Jolene Unsoeld, 1931 – 2021

Author: Jed Williamson and Terres Unsoeld. Climb Year: 2021. Publication Year: 2022.

image_1Former congresswoman, mountain climber, and lifelong adventurer Jolene Unsoeld began climbing with the Mazamas in 1949, her first ascent being the south side of Mt. Hood in logging boots with caulked soles. In the summer of 1950, after her first year at Oregon State College, she did the WyEast route on Mt. Hood and then climbed Mt. Shuksan. She met her future husband, Willi Unsoeld, that fall at OSC; she always said that he had fallen in love with her GI mountain pants, she with his Aladdin mountain stove—as well as his storytelling around the campfire. They got engaged on the top of Mt. Saint Helens.

Their first summer together as a married couple in 1951 was in the Grand Tetons, where Willi was hired as a guide. Thereafter, she got to climb every other summer, between each new baby that came along. Her climbs included the first ascent of the Direct North Face of the Grand in 1955.

The “fierce intimacy of marriage,” as Jolene put it, and family life were of utmost importance to the parents of Regon, Devi, Krag, and Terres. They were able to manage through long separations, including Willi’s expeditions. But the three years of Peace Corps in Nepal, where Willi was assigned as deputy director, were for Jolene an “ideal match for Bill and me: adventure, service, and full involvement of the whole family,” as she wrote in her memoir, Wild Adventures We Have Known, published in 2016. Jolene flourished: raising four kids in a foreign land, teaching English, and working to help local Nepali women.

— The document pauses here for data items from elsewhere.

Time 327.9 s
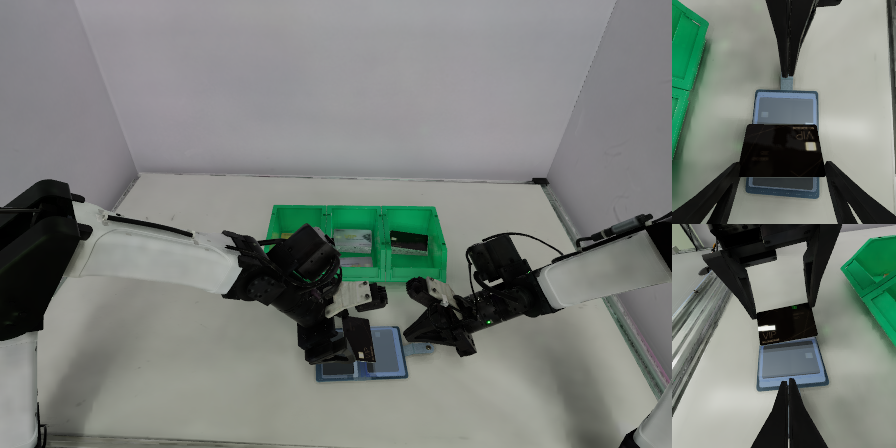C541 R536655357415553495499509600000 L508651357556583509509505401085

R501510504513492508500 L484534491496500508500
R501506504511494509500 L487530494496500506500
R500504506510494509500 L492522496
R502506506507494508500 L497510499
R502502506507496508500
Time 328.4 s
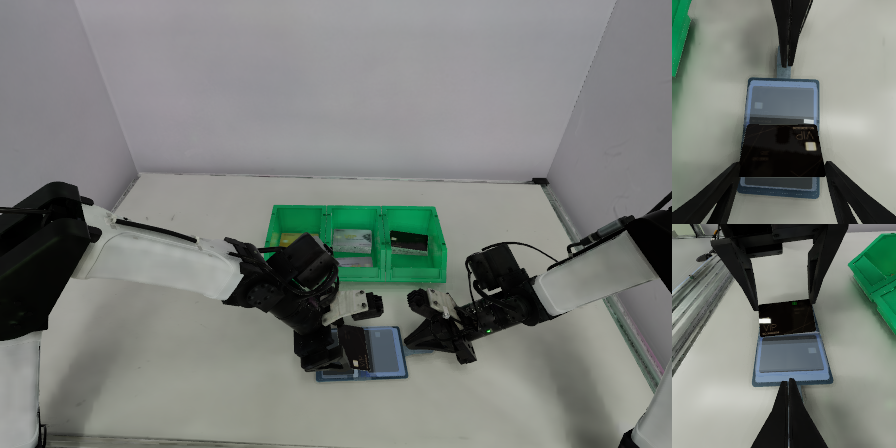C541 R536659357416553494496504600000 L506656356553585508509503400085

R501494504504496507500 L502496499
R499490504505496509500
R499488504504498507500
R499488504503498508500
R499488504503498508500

When the family returned to the United States, they lived first in Andover, Massachusetts, where Willi was deputy director of Outward Bound. In 1970, the Unsoelds returned to the Pacific Northwest, where Willi became a founding faculty member of Evergreen State College. Jolene joined the local chapter of the League of Women Voters and the Coalition for Open Government. She registered herself as a lobbyist, occupation: “Professional meddler, unpaid.” 

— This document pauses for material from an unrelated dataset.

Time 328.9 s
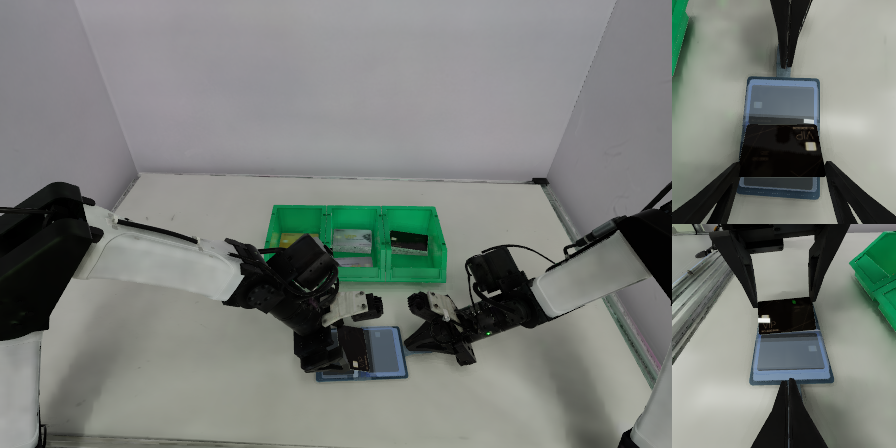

The following years included the death of daughter Nanda Devi in 1976, when she fell ill on the mountain she was named for, and Willi’s death in an avalanche, with that of a student, Janie Diepenbrock, while leading an Evergreen college group in 1979 on Mt. Rainier. 

Jolene became a spokesperson for the value of risk. In 1979, just four months after losing Willi, she was the keynote speaker at the annual conference of Association for Experiential Education. She spoke of her losses but also of the importance and understanding of why we take risks. She elaborated on the topic again as keynote at the annual Wilderness Risk Managers Conference (WRMC) in 1994. “I understand our need to avoid the inevitable moment that comes to us all—death,” she said. “But to control death is to control the life—and that's a kind of life Bill and I would not have wanted to live.”  

Jolene was elected to Congress from Washington state and served from 1989 to 1995. As a congressperson, she was an early progressive, backing environmental and feminist causes and pushing for government transparency.

From the 1990s to 2017, in addition to writing two autobiographies, Jolene would go on two-week adventures each year with her daughter Terres. Her last climb was an ascent of Kilimanjaro with Terres in 1995.

Let us conclude with more of Jolene’s own words, from her speech at WRMC: “When tragedy strikes, we can’t just sit around and feel sorry for ourselves. We have to rise up and make something of our life—for no other reason than to keep ourselves from drowning in grief—but for a very much better reason of trying to make the world a better place—so when it is our turn to go, we can rest easy—knowing that somehow, in our own little way, we made a difference…. I cannot say I know what wild adventure awaits us on the other side. But I am open to all possibilities.”